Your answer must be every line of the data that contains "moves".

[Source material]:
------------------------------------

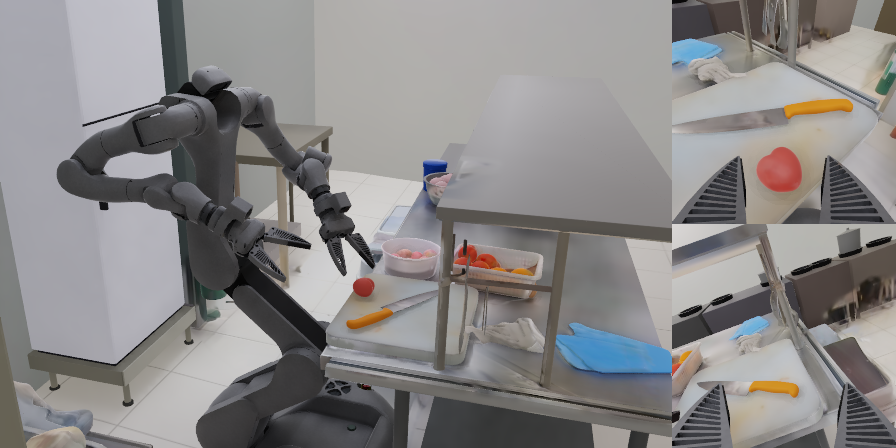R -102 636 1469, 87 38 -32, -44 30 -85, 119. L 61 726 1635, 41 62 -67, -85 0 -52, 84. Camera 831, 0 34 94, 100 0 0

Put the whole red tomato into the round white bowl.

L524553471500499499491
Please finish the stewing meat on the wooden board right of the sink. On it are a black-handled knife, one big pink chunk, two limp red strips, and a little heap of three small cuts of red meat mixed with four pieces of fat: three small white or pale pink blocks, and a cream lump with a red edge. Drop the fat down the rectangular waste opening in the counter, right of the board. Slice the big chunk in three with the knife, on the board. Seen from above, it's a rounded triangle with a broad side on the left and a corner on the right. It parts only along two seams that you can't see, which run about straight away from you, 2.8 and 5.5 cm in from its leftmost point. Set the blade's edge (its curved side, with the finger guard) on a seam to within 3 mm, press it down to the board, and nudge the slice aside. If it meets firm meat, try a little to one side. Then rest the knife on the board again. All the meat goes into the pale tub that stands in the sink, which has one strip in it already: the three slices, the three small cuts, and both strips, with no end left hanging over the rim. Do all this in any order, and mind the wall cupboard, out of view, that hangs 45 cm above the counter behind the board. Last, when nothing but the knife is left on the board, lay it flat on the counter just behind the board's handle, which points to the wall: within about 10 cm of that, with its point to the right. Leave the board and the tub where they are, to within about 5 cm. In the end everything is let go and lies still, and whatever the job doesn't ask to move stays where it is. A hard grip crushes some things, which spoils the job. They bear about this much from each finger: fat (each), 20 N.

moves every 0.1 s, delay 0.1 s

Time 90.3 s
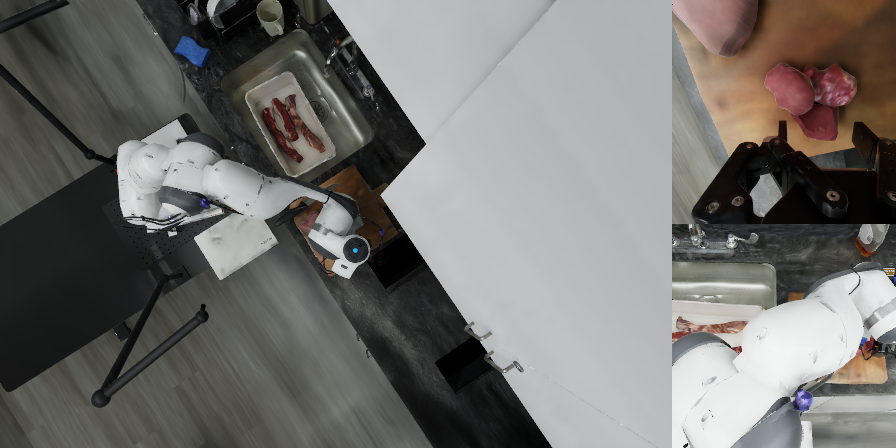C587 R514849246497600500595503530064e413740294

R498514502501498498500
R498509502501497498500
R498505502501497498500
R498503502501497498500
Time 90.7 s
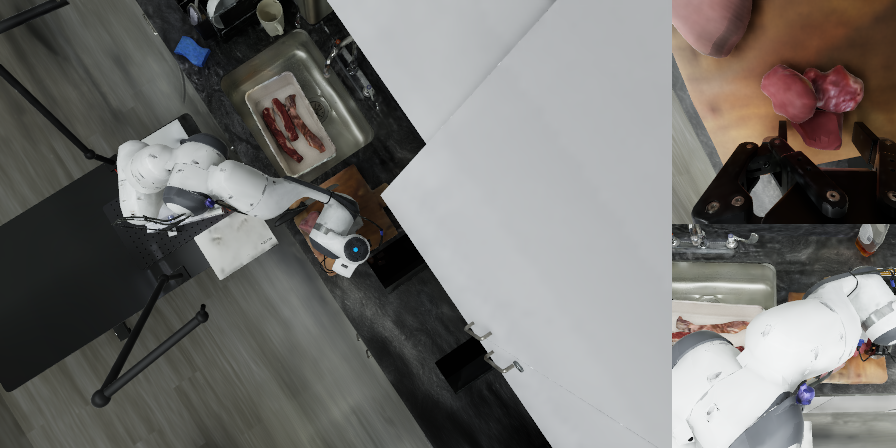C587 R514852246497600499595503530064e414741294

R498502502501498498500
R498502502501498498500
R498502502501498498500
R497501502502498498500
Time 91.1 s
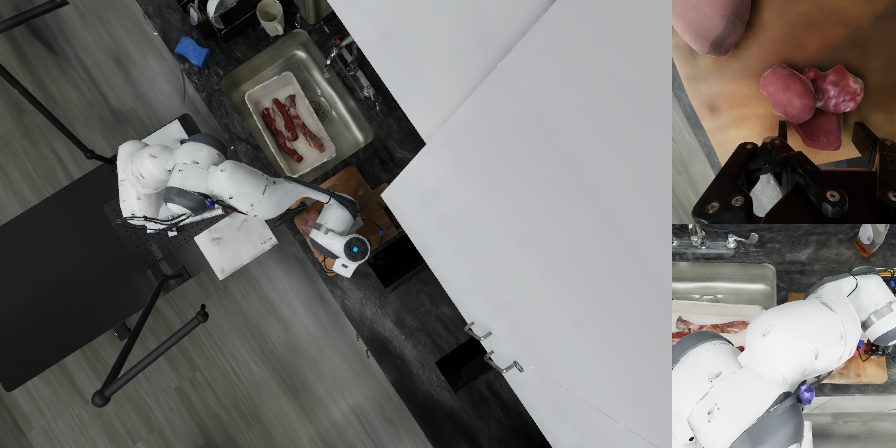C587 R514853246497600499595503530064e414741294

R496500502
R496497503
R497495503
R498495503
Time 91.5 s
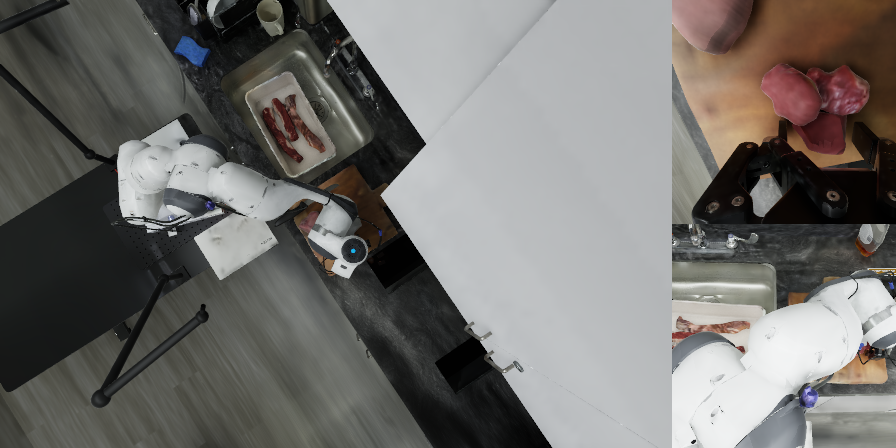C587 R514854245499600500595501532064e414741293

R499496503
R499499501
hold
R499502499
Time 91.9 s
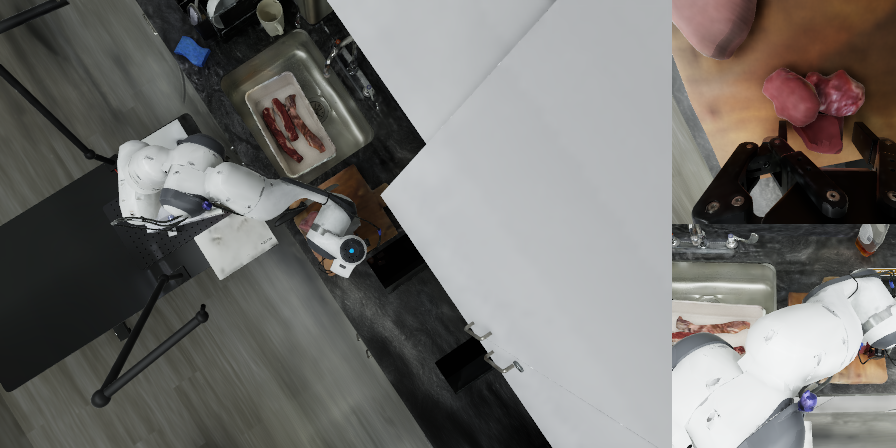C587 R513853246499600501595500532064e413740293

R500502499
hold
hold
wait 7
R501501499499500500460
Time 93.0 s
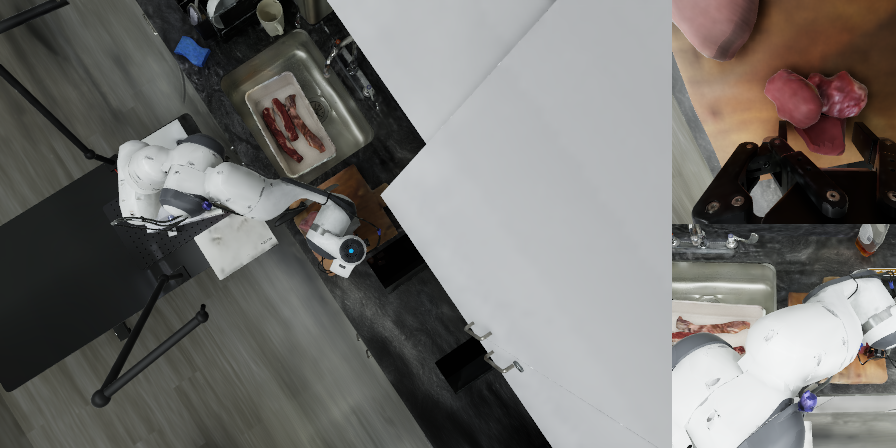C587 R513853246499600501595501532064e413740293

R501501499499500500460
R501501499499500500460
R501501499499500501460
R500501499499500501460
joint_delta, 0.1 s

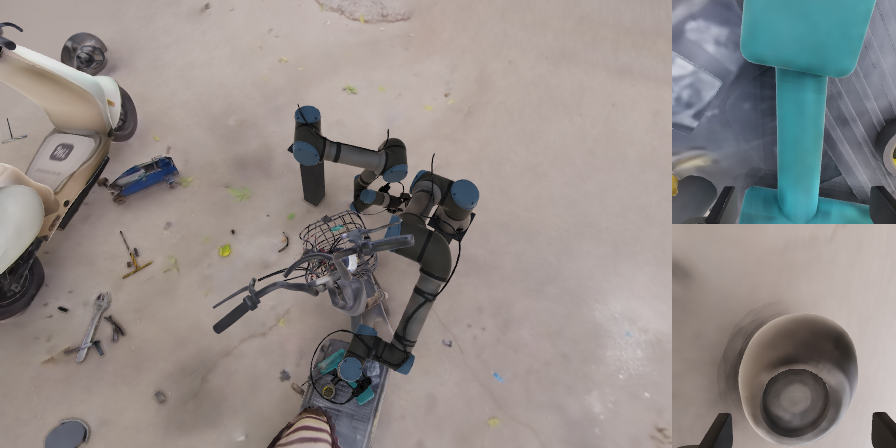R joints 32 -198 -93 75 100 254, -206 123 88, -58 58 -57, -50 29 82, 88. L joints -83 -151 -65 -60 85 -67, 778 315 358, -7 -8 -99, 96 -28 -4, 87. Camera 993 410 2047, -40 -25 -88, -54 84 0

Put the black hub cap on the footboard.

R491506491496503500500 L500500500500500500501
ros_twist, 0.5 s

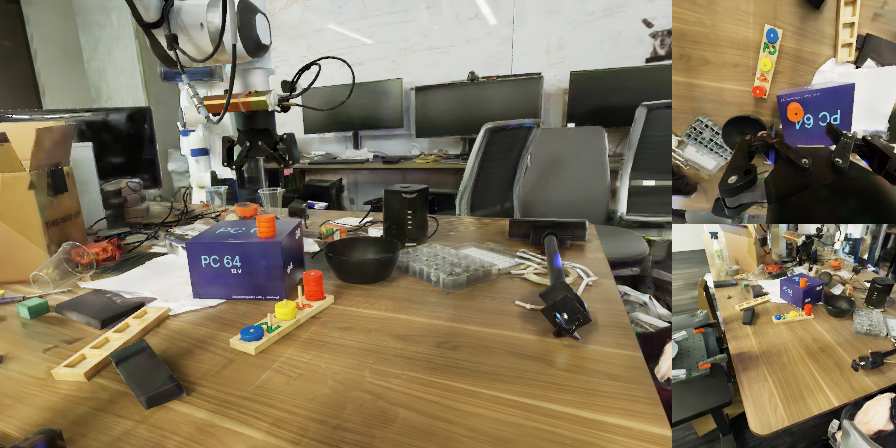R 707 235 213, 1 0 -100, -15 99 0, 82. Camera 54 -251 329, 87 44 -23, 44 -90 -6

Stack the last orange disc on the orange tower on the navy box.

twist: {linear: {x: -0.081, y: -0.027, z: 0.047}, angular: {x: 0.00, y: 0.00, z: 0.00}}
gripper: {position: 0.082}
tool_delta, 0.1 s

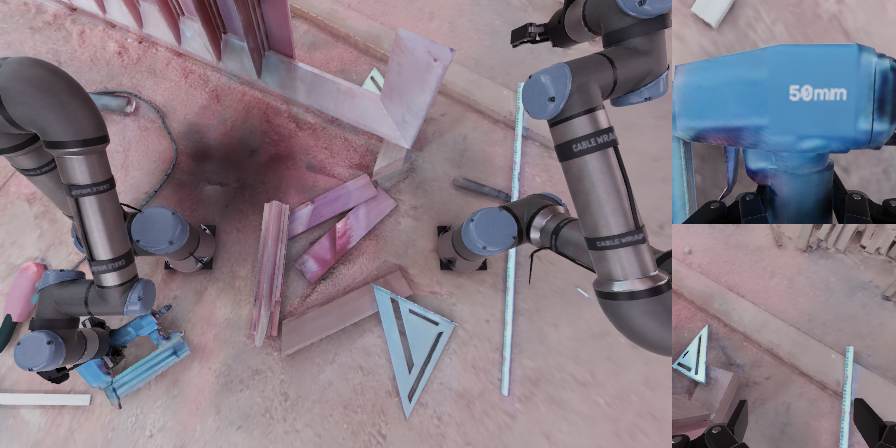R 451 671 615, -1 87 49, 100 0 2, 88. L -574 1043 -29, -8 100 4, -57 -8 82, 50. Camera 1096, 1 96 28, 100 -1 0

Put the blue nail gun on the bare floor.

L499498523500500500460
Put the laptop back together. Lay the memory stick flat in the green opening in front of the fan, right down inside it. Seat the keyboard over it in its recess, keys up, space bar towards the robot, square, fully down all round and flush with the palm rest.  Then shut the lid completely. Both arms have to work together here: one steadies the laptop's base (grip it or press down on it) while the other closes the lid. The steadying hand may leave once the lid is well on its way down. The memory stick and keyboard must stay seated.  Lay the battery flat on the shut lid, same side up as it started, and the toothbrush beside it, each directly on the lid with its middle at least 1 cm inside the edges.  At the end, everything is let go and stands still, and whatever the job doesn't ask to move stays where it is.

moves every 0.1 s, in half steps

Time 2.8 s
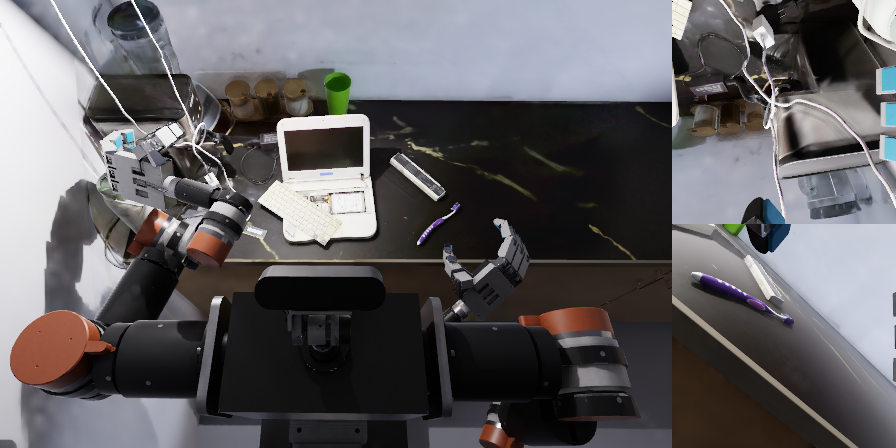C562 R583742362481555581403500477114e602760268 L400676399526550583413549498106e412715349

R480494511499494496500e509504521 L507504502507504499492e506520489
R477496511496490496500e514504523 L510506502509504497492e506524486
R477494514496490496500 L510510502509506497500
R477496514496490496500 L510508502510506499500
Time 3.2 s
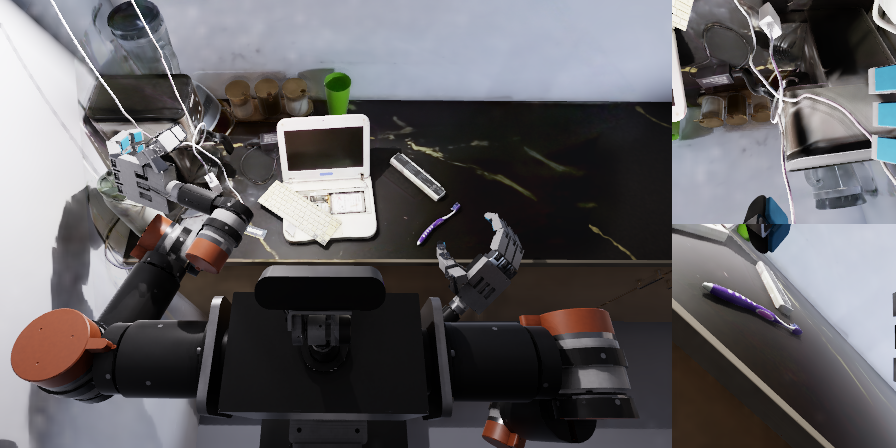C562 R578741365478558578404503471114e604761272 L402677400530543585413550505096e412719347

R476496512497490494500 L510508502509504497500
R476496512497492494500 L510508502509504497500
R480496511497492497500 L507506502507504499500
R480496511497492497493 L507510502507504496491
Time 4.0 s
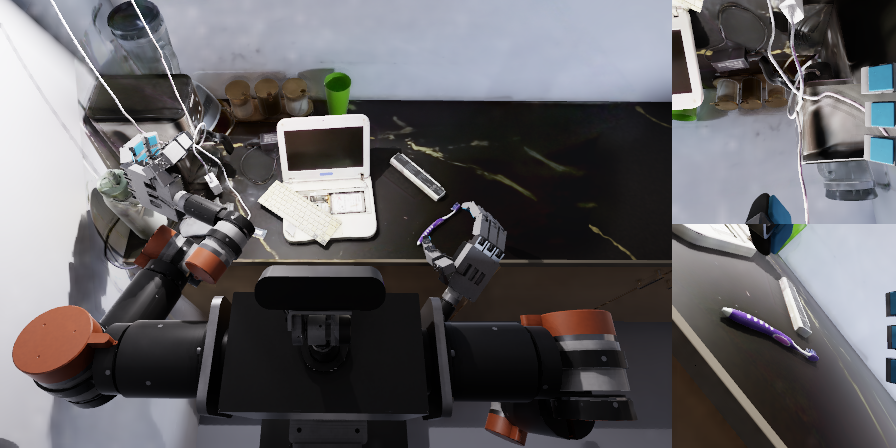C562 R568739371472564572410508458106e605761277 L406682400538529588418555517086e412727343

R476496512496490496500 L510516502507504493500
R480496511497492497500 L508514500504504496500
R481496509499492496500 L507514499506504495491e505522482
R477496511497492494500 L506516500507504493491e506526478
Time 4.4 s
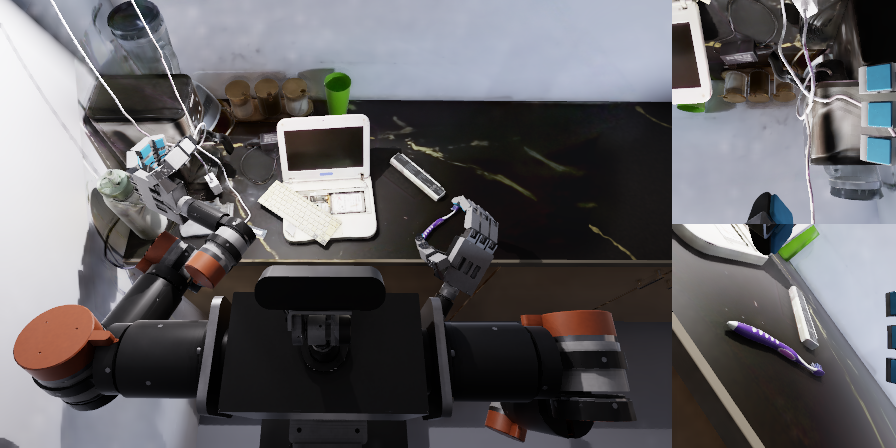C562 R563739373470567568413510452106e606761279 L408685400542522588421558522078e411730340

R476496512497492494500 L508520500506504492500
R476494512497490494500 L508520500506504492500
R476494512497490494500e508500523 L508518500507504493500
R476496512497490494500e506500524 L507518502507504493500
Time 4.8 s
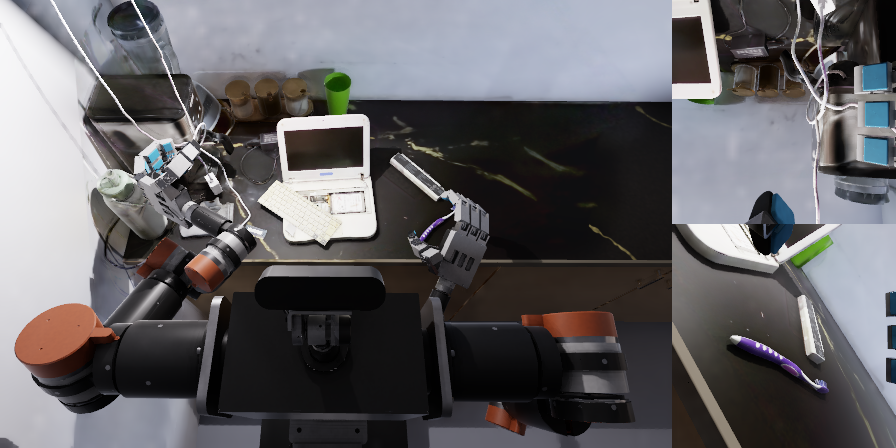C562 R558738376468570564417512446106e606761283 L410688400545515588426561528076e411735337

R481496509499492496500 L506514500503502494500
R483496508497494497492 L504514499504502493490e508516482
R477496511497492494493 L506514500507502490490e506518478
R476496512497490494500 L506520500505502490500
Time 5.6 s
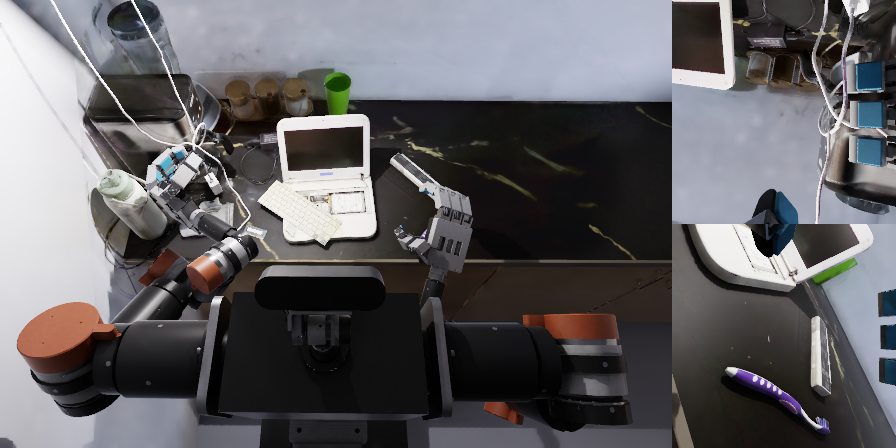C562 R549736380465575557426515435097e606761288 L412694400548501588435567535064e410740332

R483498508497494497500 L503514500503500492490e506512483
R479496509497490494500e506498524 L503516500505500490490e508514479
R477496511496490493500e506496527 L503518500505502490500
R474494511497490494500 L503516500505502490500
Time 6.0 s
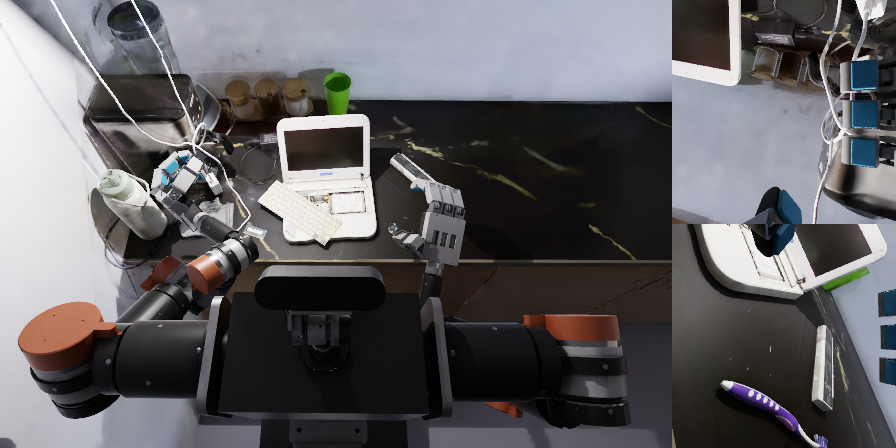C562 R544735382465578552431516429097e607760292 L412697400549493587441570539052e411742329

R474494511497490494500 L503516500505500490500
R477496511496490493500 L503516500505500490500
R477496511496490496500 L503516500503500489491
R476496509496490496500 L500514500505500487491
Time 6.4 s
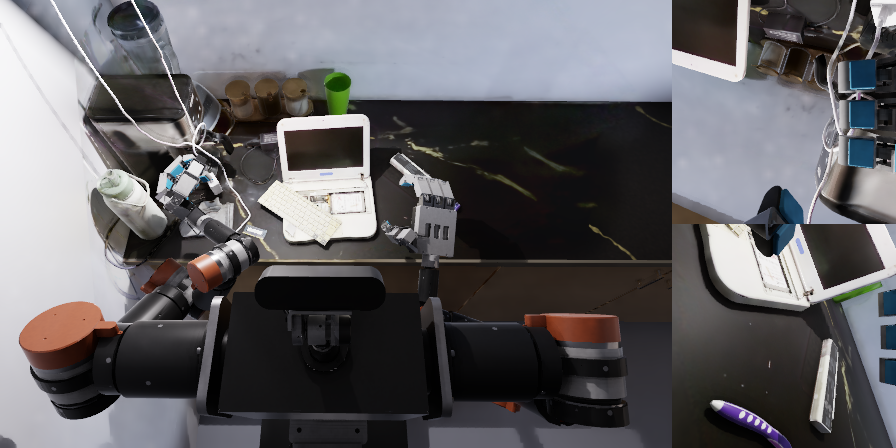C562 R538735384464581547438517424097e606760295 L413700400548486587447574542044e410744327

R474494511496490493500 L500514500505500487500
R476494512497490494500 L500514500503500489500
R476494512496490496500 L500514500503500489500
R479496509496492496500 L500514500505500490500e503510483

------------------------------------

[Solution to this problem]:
moves every 0.1 s, delay 0.1 s
moves every 0.1 s, in half steps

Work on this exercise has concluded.